EVERLASTING MOMENTS i15) SwedenWednesday, 28th April 2010To close the mini-season we return to Sweden but to a film that is a world away from Let the Right One In, Everlasting Moments. For one reason or another it would be possible to argue that the first three films of the mini-season are each in their own way atypical of what the Society usually screens. With this final film, however, we are very much back in traditional EFS territory. Everlasting Moments is at heart a true-life tale set in Malmo in the early 1900s. As a period reconstruction it is done with superb craftsmanship and attention to detail and it boasts a splendid central performance by Maria Heiskanen.
The film-maker here is Jan Troell and if, like most Swedish directors, he has been eclipsed by the fame of his fellow countryman Ingmar Bergman he has nevertheless been making films regularly since the mid-1960s. His most famous works have been The Emigrants (1971) and its sequel The New Land (1973) and it is significant that whenever possible he has been the photographer and editor of his own films as well as contributing to their screenplays. Having been born in 1931 he is not here rivalling Andrzej Wajda or the late Eric Rohmer who were octogenarians when they made Katyń and The Romance of Astrea and Celadon respectively but it does mean that he was in his mid-seventies when he created Everlasting Moments.

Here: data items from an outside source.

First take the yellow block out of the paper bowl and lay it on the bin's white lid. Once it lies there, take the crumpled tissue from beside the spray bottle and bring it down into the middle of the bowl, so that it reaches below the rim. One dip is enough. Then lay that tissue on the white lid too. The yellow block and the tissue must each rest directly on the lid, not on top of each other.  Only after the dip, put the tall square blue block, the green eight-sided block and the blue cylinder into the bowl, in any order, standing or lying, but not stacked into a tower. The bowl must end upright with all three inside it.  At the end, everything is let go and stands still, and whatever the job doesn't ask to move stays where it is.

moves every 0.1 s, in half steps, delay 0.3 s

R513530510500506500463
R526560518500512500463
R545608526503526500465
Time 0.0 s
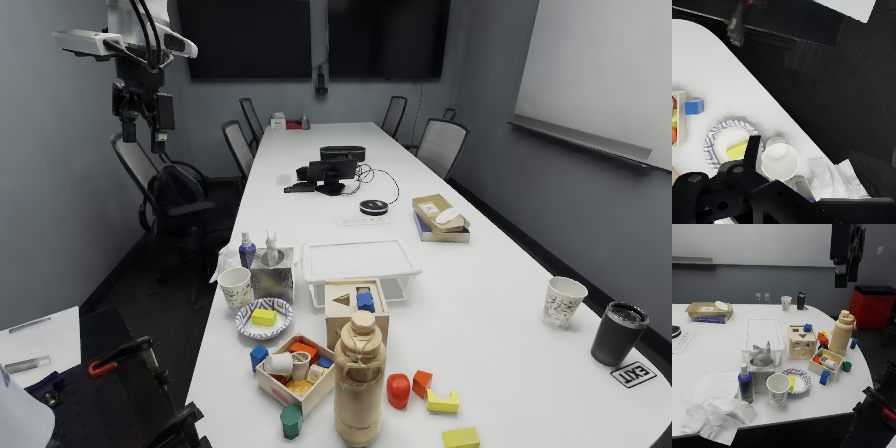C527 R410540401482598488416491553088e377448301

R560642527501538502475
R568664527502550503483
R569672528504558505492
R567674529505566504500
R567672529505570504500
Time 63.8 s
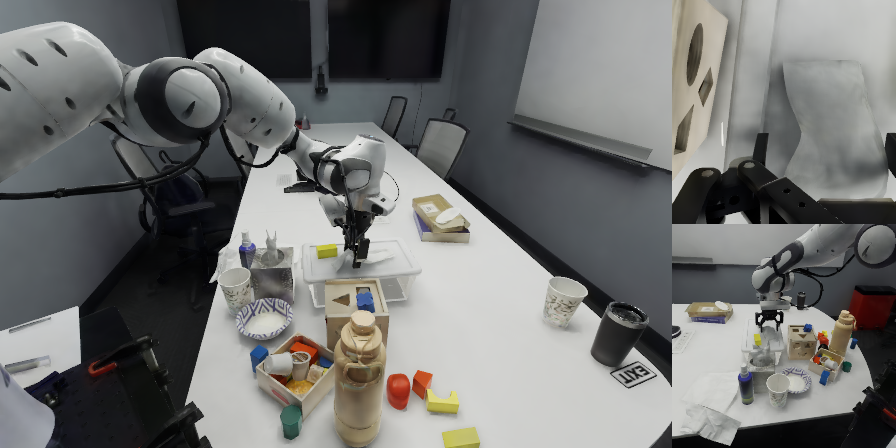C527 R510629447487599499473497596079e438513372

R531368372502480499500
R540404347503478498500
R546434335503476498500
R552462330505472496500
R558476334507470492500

Interestingly it came to fruition as a concept developed by Jan Troell’s wife, Agneta. Back in 1986 Agneta had met an elderly woman, Maja, the oldest of seven siblings born to a poverty-stricken working class mother. Maja spoke to Agneta of her mother’s life and revealed to her how winning a camera in a lottery had changed everything for her mother. From then on photographing her family and those around her had transformed her life. Sensing that there might be a book in this material Agneta not only continued to see Maja until her death at the age of 92 but also taped interviews with her surviving relatives. Her story has now become the basis of Evelasting Moments which although presented as a fictional story is very much rooted in these real-life events. The film that has resulted explores the power of photography to capture key moments in our lives while also showing how for one woman taking up photography helped her find a beauty in life that counterbalanced all those aspects that made her life so difficult. I end this note as I started it with Philip French. Everlasting Moments released here last year didn’t quite make it into his Top Ten but it must have come close since this is what he had to say about it: “The acting all round is of the highest order in this beautiful, tender truthful film”.